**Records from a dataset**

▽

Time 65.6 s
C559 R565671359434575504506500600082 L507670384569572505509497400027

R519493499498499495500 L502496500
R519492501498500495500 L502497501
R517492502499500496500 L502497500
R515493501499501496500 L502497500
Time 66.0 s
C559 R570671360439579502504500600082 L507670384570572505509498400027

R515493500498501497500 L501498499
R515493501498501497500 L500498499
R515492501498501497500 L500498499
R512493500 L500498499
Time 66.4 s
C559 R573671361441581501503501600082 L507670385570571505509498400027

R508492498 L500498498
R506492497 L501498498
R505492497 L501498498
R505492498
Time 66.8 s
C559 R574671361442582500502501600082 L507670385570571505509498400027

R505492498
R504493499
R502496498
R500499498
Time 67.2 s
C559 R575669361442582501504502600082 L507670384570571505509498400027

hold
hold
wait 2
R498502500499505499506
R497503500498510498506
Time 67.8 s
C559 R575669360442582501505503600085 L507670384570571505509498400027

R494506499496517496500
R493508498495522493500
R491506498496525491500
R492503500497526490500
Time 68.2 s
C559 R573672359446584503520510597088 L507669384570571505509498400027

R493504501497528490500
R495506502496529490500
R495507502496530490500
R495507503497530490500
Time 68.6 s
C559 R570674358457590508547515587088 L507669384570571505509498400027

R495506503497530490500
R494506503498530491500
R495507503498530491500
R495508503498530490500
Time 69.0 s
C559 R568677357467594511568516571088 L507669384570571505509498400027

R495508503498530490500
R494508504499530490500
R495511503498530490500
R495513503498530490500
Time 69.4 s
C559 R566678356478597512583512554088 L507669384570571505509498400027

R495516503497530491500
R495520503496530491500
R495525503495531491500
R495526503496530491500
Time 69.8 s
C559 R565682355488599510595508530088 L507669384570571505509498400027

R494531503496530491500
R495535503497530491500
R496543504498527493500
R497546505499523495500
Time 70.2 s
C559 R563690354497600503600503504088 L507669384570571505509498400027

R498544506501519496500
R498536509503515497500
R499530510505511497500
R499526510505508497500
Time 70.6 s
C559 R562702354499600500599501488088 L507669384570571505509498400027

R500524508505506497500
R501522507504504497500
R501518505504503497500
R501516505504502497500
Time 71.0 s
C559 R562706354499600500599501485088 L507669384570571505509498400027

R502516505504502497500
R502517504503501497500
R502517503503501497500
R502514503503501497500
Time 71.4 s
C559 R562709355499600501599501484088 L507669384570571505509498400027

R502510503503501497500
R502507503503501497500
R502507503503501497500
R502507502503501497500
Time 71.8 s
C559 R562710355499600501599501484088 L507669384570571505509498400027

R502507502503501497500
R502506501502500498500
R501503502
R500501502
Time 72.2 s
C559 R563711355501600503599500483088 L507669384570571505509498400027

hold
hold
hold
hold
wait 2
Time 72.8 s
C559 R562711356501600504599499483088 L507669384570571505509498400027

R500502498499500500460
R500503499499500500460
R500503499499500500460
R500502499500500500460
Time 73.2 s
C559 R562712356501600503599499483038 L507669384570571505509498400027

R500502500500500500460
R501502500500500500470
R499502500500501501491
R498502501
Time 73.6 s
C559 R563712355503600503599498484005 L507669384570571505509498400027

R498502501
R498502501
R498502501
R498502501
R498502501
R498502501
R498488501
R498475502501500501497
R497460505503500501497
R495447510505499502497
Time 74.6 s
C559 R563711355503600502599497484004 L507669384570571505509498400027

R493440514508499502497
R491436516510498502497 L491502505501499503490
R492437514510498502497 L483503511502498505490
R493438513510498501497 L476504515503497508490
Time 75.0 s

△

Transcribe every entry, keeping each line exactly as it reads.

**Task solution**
Time 65.6 s
C559 R565671359434575504506500600082 L507670384569572505509497400027

R519493499498499495500 L502496500
R519492501498500495500 L502497501
R517492502499500496500 L502497500
R515493501499501496500 L502497500
Time 66.0 s
C559 R570671360439579502504500600082 L507670384570572505509498400027

R515493500498501497500 L501498499
R515493501498501497500 L500498499
R515492501498501497500 L500498499
R512493500 L500498499
Time 66.4 s
C559 R573671361441581501503501600082 L507670385570571505509498400027

R508492498 L500498498
R506492497 L501498498
R505492497 L501498498
R505492498
Time 66.8 s
C559 R574671361442582500502501600082 L507670385570571505509498400027

R505492498
R504493499
R502496498
R500499498
Time 67.2 s
C559 R575669361442582501504502600082 L507670384570571505509498400027

hold
hold
wait 2
R498502500499505499506
R497503500498510498506
Time 67.8 s
C559 R575669360442582501505503600085 L507670384570571505509498400027

R494506499496517496500
R493508498495522493500
R491506498496525491500
R492503500497526490500
Time 68.2 s
C559 R573672359446584503520510597088 L507669384570571505509498400027

R493504501497528490500
R495506502496529490500
R495507502496530490500
R495507503497530490500
Time 68.6 s
C559 R570674358457590508547515587088 L507669384570571505509498400027

R495506503497530490500
R494506503498530491500
R495507503498530491500
R495508503498530490500
Time 69.0 s
C559 R568677357467594511568516571088 L507669384570571505509498400027

R495508503498530490500
R494508504499530490500
R495511503498530490500
R495513503498530490500
Time 69.4 s
C559 R566678356478597512583512554088 L507669384570571505509498400027

R495516503497530491500
R495520503496530491500
R495525503495531491500
R495526503496530491500
Time 69.8 s
C559 R565682355488599510595508530088 L507669384570571505509498400027

R494531503496530491500
R495535503497530491500
R496543504498527493500
R497546505499523495500
Time 70.2 s
C559 R563690354497600503600503504088 L507669384570571505509498400027

R498544506501519496500
R498536509503515497500
R499530510505511497500
R499526510505508497500
Time 70.6 s
C559 R562702354499600500599501488088 L507669384570571505509498400027

R500524508505506497500
R501522507504504497500
R501518505504503497500
R501516505504502497500
Time 71.0 s
C559 R562706354499600500599501485088 L507669384570571505509498400027

R502516505504502497500
R502517504503501497500
R502517503503501497500
R502514503503501497500
Time 71.4 s
C559 R562709355499600501599501484088 L507669384570571505509498400027

R502510503503501497500
R502507503503501497500
R502507503503501497500
R502507502503501497500
Time 71.8 s
C559 R562710355499600501599501484088 L507669384570571505509498400027

R502507502503501497500
R502506501502500498500
R501503502
R500501502
Time 72.2 s
C559 R563711355501600503599500483088 L507669384570571505509498400027

hold
hold
hold
hold
wait 2
Time 72.8 s
C559 R562711356501600504599499483088 L507669384570571505509498400027

R500502498499500500460
R500503499499500500460
R500503499499500500460
R500502499500500500460
Time 73.2 s
C559 R562712356501600503599499483038 L507669384570571505509498400027

R500502500500500500460
R501502500500500500470
R499502500500501501491
R498502501
Time 73.6 s
C559 R563712355503600503599498484005 L507669384570571505509498400027

R498502501
R498502501
R498502501
R498502501
R498502501
R498502501
R498488501
R498475502501500501497
R497460505503500501497
R495447510505499502497
Time 74.6 s
C559 R563711355503600502599497484004 L507669384570571505509498400027

R493440514508499502497
R491436516510498502497 L491502505501499503490
R492437514510498502497 L483503511502498505490
R493438513510498501497 L476504515503497508490
Time 75.0 s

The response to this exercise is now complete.